The acquired immunodeficiency syndrome (AIDS) epidemic is now recognized as the most serious disease pandemic of our time. An all-out research assault on this deadly disease, unprecedented in scope and extent, is being conducted throughout the world, and new findings are surfacing with startling rapidity.

Sexually Transmitted Infections

human immunodeficiency virus (HIV)

The immune-system-destroying virus that causes AIDS.

At the end of the three decades since AIDS was first identified, researchers world­wide are pursuing ways to improve prevention and treatment of this disease while con­tinuing to seek a cure (Dieffenbach & Fauci, 2011). We address these unprecedented efforts in the following pages.

AIDS results from infection with the human immunodeficiency virus (HIV). HIV falls into a special category of viruses called retroviruses, so named because they reverse the usual order of reproduction within cells they infect, a process called reverse transcription.

Two forms of HIV have been linked with the development of AIDS: HIV-1 and HIV – 2. HIV-1 was the first human immunodeficiency virus to be identified and is the one that causes the greatest number of AIDS cases in the United States and throughout the world (De Cock et al., 2011). HIV-2 occurs in some African countries along with HIV-1. HIV – 1, the more virulent of the two forms, is a formidable enemy because it is constantly mutat­ing and is present in multiple strains or subtypes (Osborn, 2008; Taylor et al., 2008). To simplify our discussion of AIDS, we refer to the infective agent simply as HIV.

A great deal of speculation about the origin of AIDS has occurred since the emer­gence of the global pandemic. It has been variously proposed that HIV came from resi­dents of Africa or Haiti, mosquitoes, monkeys, pigs, or even from early testing of a polio vaccine in Africa in the 1950s. Recently published research appears to have solved the riddle of the origin of HIV/AIDS. Persuasive evidence that HIV was introduced to humans from chimpanzees was obtained by two international teams of scientists who traced the roots of HIV to a related virus in a subspecies of chimpanzees that reside in central and southwestern Africa (Gao et al., 1999; Keele et al., 2006). Genetic analysis revealed that this subspecies, Pan troglodytes troglodytes, harbors a simian immunode­ficiency virus (SIV) that is the origin of HIV-1. Evidence suggests that SIV is quite ancient, at least 32,000 years old (Worobey et al., 2010). Scientists believe that SIV genetically converted to HIV either while it was still in a chimpanzee or after a human contracted SIV, perhaps through exposure to chimpanzee blood from hunting or han­dling the meat during food preparation (De Cock et al., 2011).

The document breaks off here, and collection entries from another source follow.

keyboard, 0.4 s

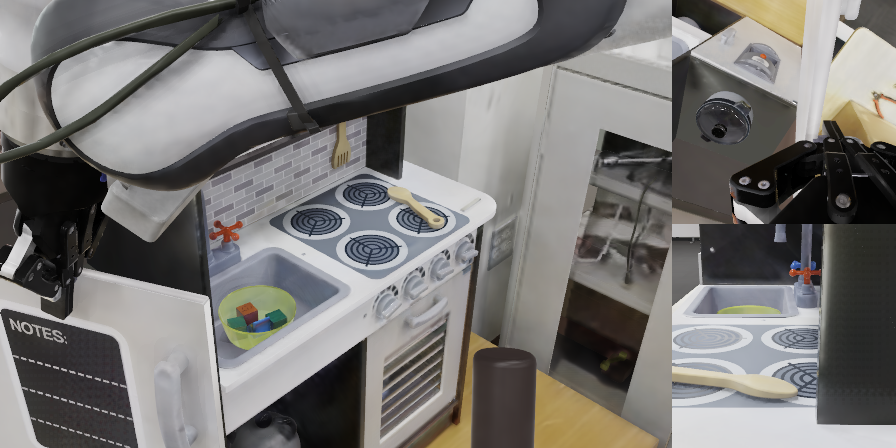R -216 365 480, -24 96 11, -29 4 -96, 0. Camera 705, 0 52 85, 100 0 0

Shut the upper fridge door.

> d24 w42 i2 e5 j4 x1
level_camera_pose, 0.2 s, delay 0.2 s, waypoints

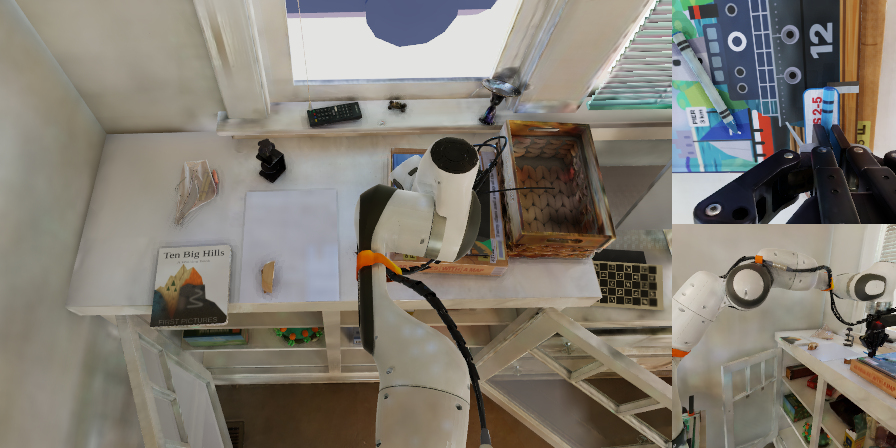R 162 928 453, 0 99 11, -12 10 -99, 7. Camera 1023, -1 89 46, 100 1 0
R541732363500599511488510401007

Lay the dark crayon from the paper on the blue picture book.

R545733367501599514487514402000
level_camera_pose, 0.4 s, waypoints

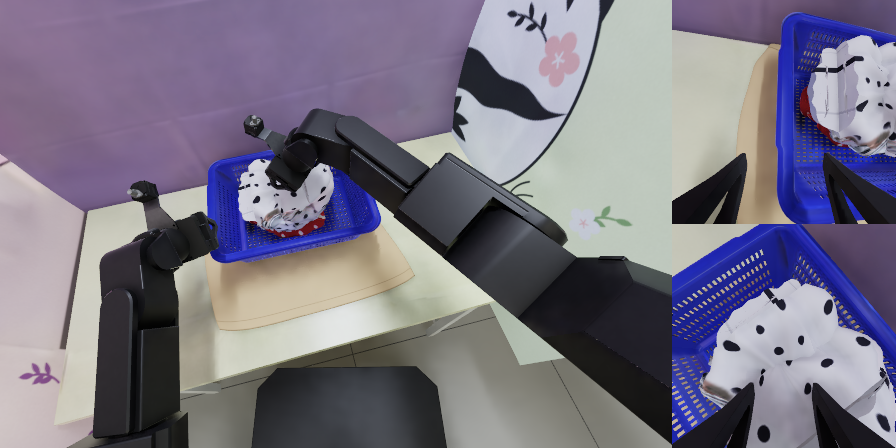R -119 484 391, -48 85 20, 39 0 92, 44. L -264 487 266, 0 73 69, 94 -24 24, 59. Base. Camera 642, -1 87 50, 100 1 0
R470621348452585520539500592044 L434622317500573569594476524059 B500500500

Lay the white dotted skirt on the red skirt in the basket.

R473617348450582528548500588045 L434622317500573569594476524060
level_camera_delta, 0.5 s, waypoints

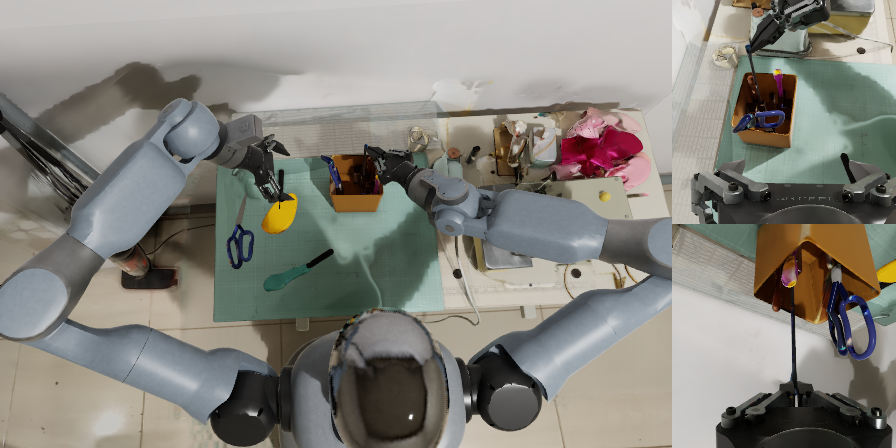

Armed with evidence implicating a specific subspecies of chimpanzees in the origin of HIV, another research team conducted tests that allowed them to estimate that HIV first evolved from the SIV carried by these chimpanzees sometime between 1915 and 1941, with 1931 being the most likely year (Korber et al., 2000). With such an early date of origin, why was HIV not identified as the AIDS-causing virus until 1983? Sci­entists believe that when SIV turned into a human killer, probably in the early 1930s, it likely remained confined to a small population in an isolated area, such as a village, until migration into large cities and jet travel spread the virus worldwide. Evidence that HIV existed well before its identification was provided by discovery of HIV in a frozen blood sample collected in 1959 from an adult male residing in Africa (De Cock et al., 2011; Zhu et al., 1998). Thus it now appears likely that HIV originated early in the 20th century by means of cross-species transmission from a subspecies of chimpanzees to humans, and then was spread worldwide much later, when Africa became less isolated.

HIV specifically targets and destroys the body’s CD4 lymphocytes, also called T-helper cells or helper T-4 cells. In healthy people these cells coordinate the immune system’s response to disease. The impairment of the immune system resulting from HIV infections leaves the body vulnerable to a variety of cancers and opportunistic infections (infections that take hold because of the reduced effectiveness of the immune system). Initially, HIV infection was diagnosed as AIDS only when the immune system became so seriously impaired that the person developed one or more severe, debilitat­ing diseases, such as cancer or an unusual form of pneumonia caused by the protozoan Pneumocystis carinii. However, effective January 1, 1993, the CDC broadened this defi­nition of AIDS to include any HIV infection in which the immune system is severely


impaired. Now anyone who is infected with HIV and has a CD4 count of 200 cells or less per microliter of blood is considered to have AIDS, regardless of other symptoms. (Normal CD4 counts in healthy people not infected with HIV range from 600 to 1,200 cells per microliter of blood.)